Now, follow the RDS instructions for creating a PostgreSQL database (make sure to specify the same VPC as your cluster). Use the security group that you just created as the security group for your database instance when you create it. Enable the IAM authentication option and make sure to create a database account that uses IAM authentication.

Enable pods to receive their own network interfaces

You need to be using version 1.7.0 or higher of the Amazon VPC CNI plugin to enable security groups for pods, although we recommend upgrading to at least version 1.7.7. The Amazon EKS documentation contains instructions on how to check your version and upgrade if necessary. Once you’ve confirmed your cluster has the required VPC CNI version, run the following command to enable pod ENIs:

kubectl set env daemonset -n kube-system aws-node ENABLE_POD_ENI=true

Note: If are you using liveness or readiness probes, you also need to disable TCP early demux, so that the kubelet can connect to pods on branch network interfaces via TCP. To do this run the following command:

kubectl edit daemonset aws-node -n kube-system

Under the initContainer section, change the value for DISABLE_TCP_EARLY_DEMUX from false to true, and save the file.
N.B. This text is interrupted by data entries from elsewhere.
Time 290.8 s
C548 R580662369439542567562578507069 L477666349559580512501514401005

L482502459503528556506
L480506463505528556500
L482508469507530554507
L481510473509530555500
Create a service account for pods that need access to RDS

Copy the following configuration and replace the sample policy ARN with the one created during RDS database setup. Save this to a file called serviceaccount.yaml:

apiVersion: eksctl.io/v1alpha5
kind: ClusterConfig
 
metadata:
  name: sgp-cluster
  region: us-west-2
 
iam:
  withOIDC: true
  serviceAccounts:
  - metadata:
      name: rds-db-access
      namespace: default
      labels: {role: "backend"}
    attachPolicyARNs:
    - "arn:aws:iam::123456789012:policy/my-policy"
eksctl create iamserviceaccount --config-file=serviceaccount.yaml

Apply a SecurityGroupPolicy to the cluster

Let’s print out the two security group IDs that we’ll add to our SecurityGroupPolicy. The first security group we want to apply is the EKS cluster security group, which enables the matched pods launched onto branch network interfaces to communicate with other pods in the cluster such as CoreDNS. The second security group is the previously created one for applications that require access to our RDS database.

CLUSTERSG=$(aws eks describe-cluster --name sgp-cluster \
   --query "cluster.resourcesVpcConfig.clusterSecurityGroupId" \
   --output text)
# print security group IDs
echo $CLUSTERSG $RDSSG

Copy the following configuration, replace the security group IDs with the values from above, and save it to a file called sgp-policy.yaml:

apiVersion: vpcresources.k8s.aws/v1beta1
kind: SecurityGroupPolicy
metadata:
  name: my-sg-policy
spec:
  serviceAccountSelector: 
    matchLabels: 
      role: backend
  securityGroups:
    groupIds: 
      - sg-yyyyyy
      - sg-zzzzzz
kubectl apply -f sgp-policy.yaml

SecurityGroupPolicy is a namespaced scoped CustomResourceDefinition. Here, we created a policy that assigns the specified security groups to any pods in the default namespace associated with a service account containing a label key equal to role and value equal to backend. Note that SecurityGroupPolicies only apply to newly scheduled pods, and do not affect running pods.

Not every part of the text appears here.